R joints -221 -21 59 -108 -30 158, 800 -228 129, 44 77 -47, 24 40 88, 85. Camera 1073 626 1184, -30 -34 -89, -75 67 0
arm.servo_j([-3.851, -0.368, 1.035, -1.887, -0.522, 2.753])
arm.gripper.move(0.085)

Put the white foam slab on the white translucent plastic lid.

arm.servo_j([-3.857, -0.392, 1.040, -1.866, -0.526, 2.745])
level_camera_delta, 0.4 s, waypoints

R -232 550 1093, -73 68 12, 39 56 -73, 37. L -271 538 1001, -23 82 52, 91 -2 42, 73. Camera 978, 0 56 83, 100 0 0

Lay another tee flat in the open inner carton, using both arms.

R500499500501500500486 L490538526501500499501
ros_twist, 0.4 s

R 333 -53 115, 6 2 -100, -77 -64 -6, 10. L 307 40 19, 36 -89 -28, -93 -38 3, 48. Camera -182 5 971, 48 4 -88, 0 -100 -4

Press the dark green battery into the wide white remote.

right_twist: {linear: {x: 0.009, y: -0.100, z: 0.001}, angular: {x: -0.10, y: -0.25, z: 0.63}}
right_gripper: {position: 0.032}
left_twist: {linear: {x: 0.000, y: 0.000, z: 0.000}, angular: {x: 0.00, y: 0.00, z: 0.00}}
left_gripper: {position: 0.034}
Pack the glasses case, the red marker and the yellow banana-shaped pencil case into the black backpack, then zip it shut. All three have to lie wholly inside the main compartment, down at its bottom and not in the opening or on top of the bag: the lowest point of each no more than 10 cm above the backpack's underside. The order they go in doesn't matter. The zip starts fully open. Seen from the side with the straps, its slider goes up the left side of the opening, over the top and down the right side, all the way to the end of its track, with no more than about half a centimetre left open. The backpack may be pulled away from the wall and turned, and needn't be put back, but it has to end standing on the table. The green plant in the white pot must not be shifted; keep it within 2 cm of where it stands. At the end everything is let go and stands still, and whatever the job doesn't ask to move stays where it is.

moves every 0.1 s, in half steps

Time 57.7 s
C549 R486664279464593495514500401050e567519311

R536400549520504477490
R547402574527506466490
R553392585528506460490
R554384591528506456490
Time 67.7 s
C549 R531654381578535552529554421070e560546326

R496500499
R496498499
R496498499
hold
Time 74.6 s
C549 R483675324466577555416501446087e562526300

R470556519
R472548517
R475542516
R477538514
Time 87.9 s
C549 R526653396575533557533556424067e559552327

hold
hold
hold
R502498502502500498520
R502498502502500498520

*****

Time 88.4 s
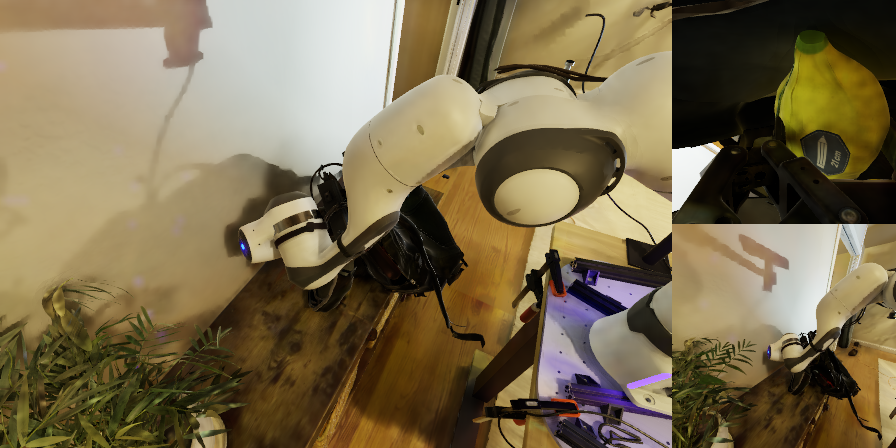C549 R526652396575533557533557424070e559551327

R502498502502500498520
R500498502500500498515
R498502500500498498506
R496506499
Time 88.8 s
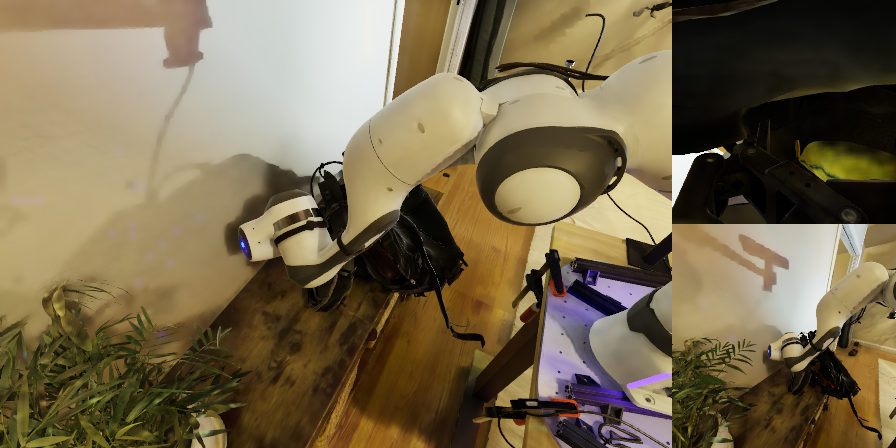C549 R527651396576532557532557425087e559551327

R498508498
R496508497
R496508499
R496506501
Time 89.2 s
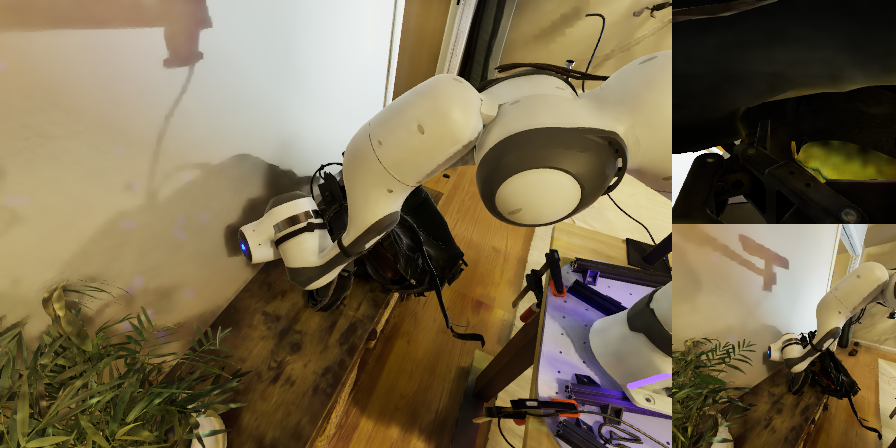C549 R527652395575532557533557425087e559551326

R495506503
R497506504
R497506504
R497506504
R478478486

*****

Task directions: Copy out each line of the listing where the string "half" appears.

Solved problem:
Pack the glasses case, the red marker and the yellow banana-shaped pencil case into the black backpack, then zip it shut. All three have to lie wholly inside the main compartment, down at its bottom and not in the opening or on top of the bag: the lowest point of each no more than 10 cm above the backpack's underside. The order they go in doesn't matter. The zip starts fully open. Seen from the side with the straps, its slider goes up the left side of the opening, over the top and down the right side, all the way to the end of its track, with no more than about half a centimetre left open. The backpack may be pulled away from the wall and turned, and needn't be put back, but it has to end standing on the table. The green plant in the white pot must not be shifted; keep it within 2 cm of where it stands. At the end everything is let go and stands still, and whatever the job doesn't ask to move stays where it is.
moves every 0.1 s, in half steps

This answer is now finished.